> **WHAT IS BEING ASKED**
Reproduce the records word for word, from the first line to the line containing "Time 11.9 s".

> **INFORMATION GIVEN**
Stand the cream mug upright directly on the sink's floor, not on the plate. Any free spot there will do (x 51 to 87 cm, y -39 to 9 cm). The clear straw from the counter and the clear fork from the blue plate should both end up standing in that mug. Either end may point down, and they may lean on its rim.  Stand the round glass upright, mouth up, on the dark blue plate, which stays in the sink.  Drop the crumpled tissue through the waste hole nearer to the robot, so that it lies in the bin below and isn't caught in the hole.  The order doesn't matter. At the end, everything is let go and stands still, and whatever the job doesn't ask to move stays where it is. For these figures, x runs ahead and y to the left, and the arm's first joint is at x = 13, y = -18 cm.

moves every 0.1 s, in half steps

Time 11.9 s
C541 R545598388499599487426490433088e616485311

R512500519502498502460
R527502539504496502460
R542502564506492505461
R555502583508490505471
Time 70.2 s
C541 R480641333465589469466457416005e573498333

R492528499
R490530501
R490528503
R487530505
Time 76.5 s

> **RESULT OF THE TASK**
Stand the cream mug upright directly on the sink's floor, not on the plate. Any free spot there will do (x 51 to 87 cm, y -39 to 9 cm). The clear straw from the counter and the clear fork from the blue plate should both end up standing in that mug. Either end may point down, and they may lean on its rim.  Stand the round glass upright, mouth up, on the dark blue plate, which stays in the sink.  Drop the crumpled tissue through the waste hole nearer to the robot, so that it lies in the bin below and isn't caught in the hole.  The order doesn't matter. At the end, everything is let go and stands still, and whatever the job doesn't ask to move stays where it is. For these figures, x runs ahead and y to the left, and the arm's first joint is at x = 13, y = -18 cm.

moves every 0.1 s, in half steps

Time 11.9 s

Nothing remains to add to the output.